Intensifying industry competition among B2B manufacturers means that striving to become the lowest-cost provider can result in either substandard goods or unsustainable profit margins. Manufacturers must differentiate their offerings in other ways, and Amazon’s business model provides a glimpse into how to do just that.

The retail behemoth has cultivated a devoted consumer base not only through competitive pricing options — in fact, Amazon is not always the lowest-cost provider for a given product — but also due to its convenient, efficient and customer-centric buying experience.

Amazon’s model of relentless customer experience optimization combined with heavy investments in its supply chain and analytics isn’t feasible for most middle market organizations to replicate. It should, however, serve as a blueprint that middle market B2B manufacturers can adapt to address growing competitive challenges.

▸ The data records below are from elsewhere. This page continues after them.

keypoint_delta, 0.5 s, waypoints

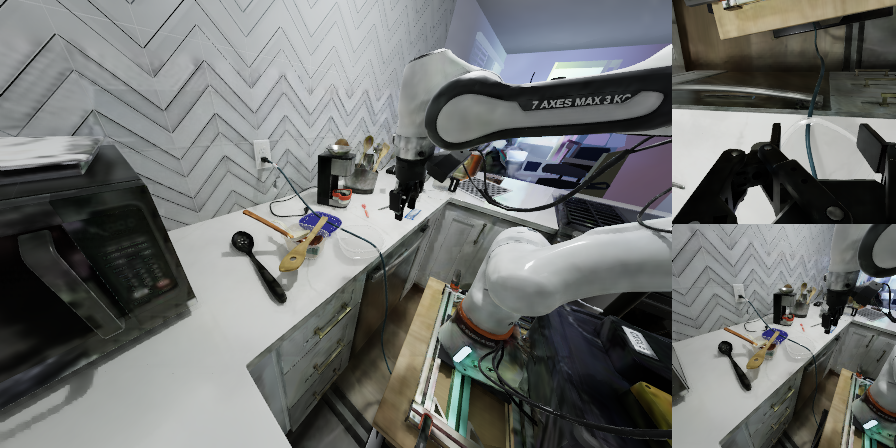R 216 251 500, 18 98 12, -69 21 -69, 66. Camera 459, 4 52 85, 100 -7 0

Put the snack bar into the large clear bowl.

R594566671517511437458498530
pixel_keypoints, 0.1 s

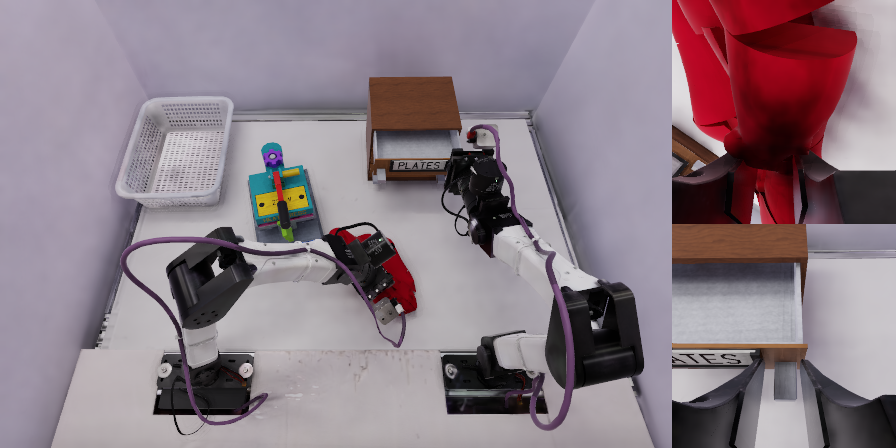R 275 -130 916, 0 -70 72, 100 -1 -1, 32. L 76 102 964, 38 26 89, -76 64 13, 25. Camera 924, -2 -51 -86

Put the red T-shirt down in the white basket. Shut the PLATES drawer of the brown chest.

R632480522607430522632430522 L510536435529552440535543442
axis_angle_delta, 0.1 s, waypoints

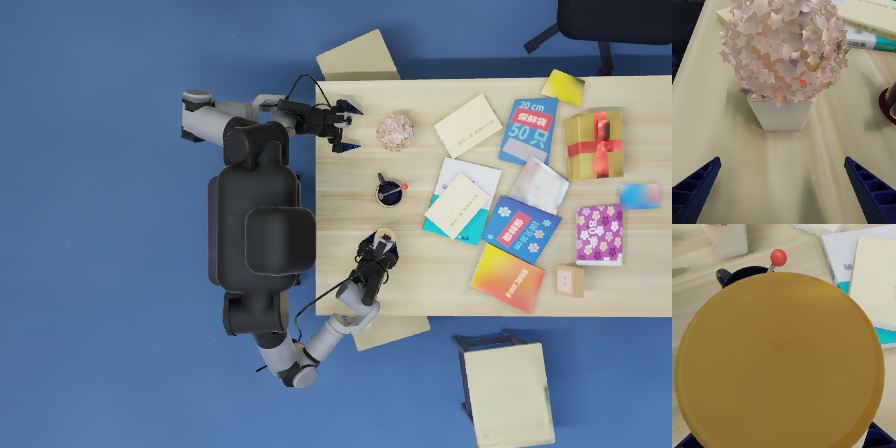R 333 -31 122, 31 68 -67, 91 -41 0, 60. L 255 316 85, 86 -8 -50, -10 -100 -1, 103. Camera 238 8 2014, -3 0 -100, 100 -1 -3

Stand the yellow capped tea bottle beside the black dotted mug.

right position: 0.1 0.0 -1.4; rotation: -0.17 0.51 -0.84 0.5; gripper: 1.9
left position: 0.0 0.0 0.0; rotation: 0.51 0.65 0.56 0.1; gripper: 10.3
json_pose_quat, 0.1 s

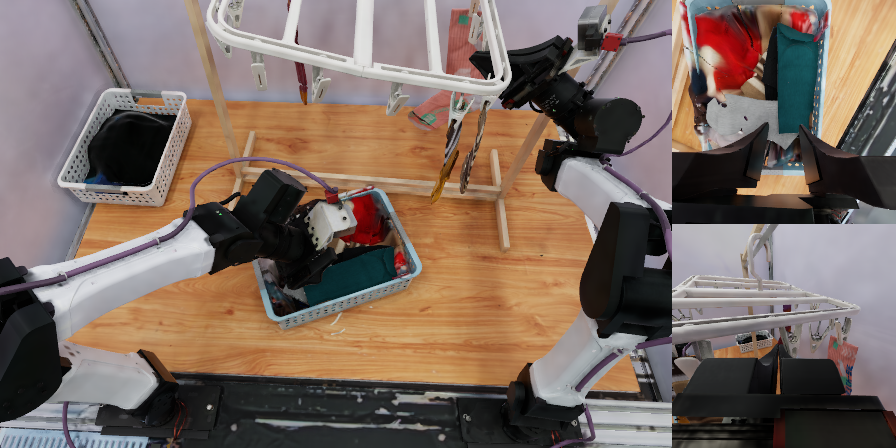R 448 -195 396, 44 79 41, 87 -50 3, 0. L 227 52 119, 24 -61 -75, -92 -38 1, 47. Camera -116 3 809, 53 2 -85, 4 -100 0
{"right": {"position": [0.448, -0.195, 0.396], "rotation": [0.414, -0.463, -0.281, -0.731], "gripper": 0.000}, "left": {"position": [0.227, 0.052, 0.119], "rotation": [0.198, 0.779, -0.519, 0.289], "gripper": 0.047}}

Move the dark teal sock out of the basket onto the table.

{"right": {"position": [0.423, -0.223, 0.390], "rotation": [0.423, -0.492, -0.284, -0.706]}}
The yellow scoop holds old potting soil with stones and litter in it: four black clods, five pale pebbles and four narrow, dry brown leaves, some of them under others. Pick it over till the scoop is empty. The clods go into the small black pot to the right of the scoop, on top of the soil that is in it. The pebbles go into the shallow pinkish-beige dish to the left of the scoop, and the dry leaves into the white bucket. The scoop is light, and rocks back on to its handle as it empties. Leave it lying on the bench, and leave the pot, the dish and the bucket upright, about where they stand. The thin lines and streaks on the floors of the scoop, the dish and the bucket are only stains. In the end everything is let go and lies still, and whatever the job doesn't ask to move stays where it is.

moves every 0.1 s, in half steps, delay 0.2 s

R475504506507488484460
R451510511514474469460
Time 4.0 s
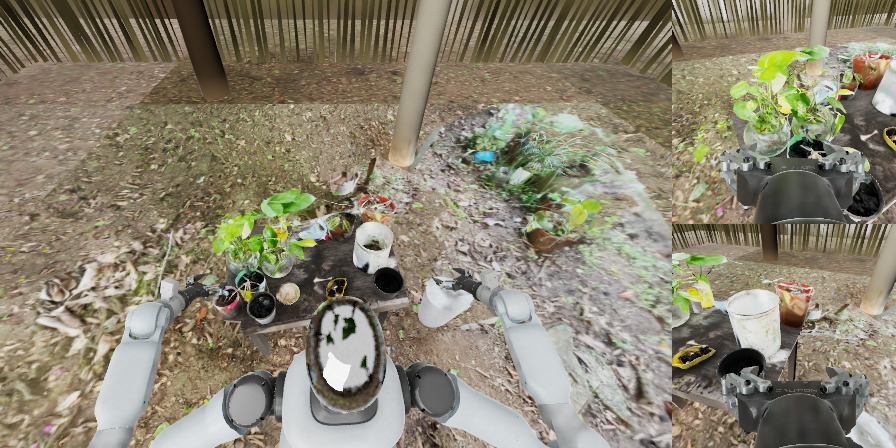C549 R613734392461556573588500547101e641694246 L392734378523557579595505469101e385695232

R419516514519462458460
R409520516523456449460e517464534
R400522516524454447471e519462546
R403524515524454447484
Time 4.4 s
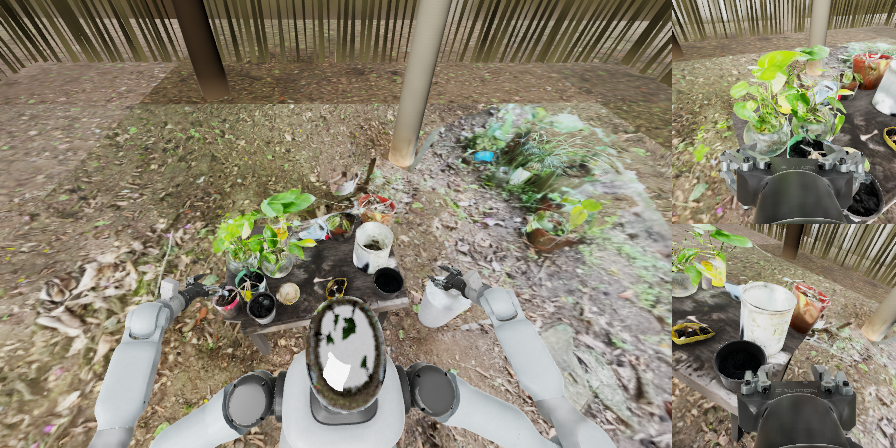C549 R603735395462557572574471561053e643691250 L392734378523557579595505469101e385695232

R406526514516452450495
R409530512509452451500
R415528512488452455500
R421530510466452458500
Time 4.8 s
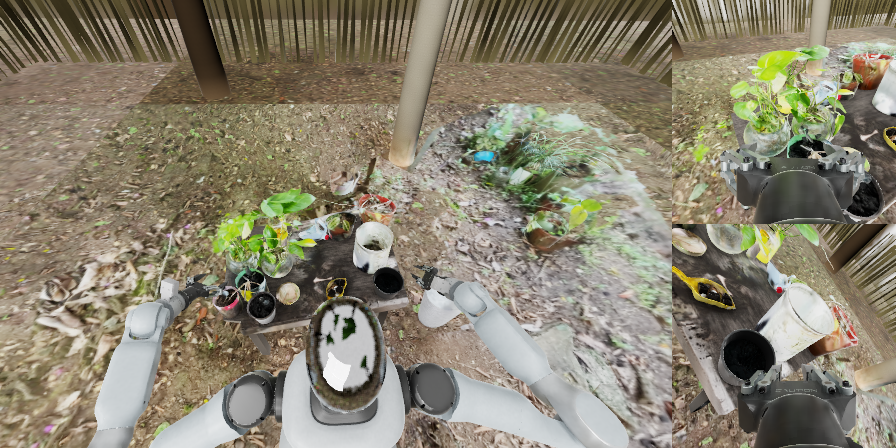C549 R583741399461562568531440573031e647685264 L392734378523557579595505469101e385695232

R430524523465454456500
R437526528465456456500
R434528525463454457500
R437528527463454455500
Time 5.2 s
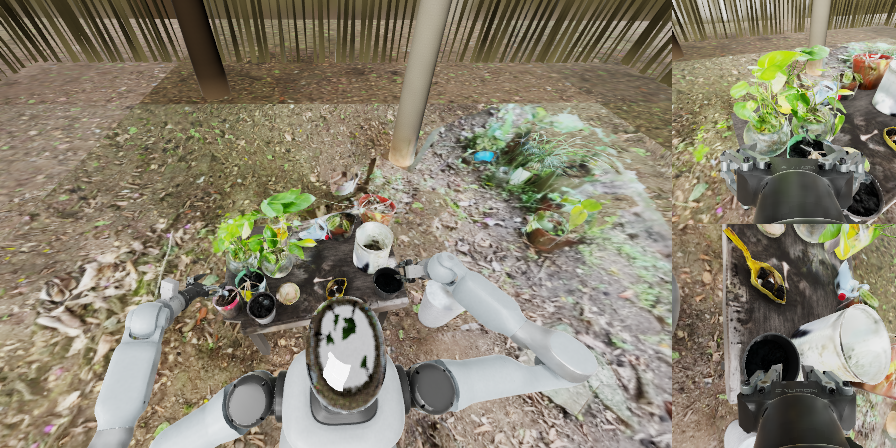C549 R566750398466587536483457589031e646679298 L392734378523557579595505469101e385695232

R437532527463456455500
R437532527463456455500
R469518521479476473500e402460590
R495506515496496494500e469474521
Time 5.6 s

The Changing Commercial Landscape of B2B Manufacturing

Middle market B2B manufacturers have traditionally focused on generating business by offering the best possible price for products that meet buyers’ technical specifications. Experiential factors such as streamlined order processes, rapid quotes, real-time responses to customer inquiries and quick resolution to quality or delivery concerns remain the exception rather than the rule.

Digital technology has transformed the business-to-consumer buying experience; however, middle market B2B procurement processes lag far behind. There is evidence that B2B buyers want this to change. More than three-quarters of B2B buyers rated their last transaction as “very complex or difficult,” according to Gartner research. Specifically, buyers report how nonlinear B2B procurement experiences lead to lost productivity and resource drains for their own organizations.

Despite the growing dominance of digital technology, even large organizations conducting multimillion-dollar B2B purchases may be forced to manage parts of the procurement process via spreadsheets, emails or fax machines. Communication with sales representatives is often inefficient and not standardized, so purchasing becomes a tangle of emails, calls, negotiations and meetings. These antiquated experiences consume financial and staff resources for both buyers and sellers.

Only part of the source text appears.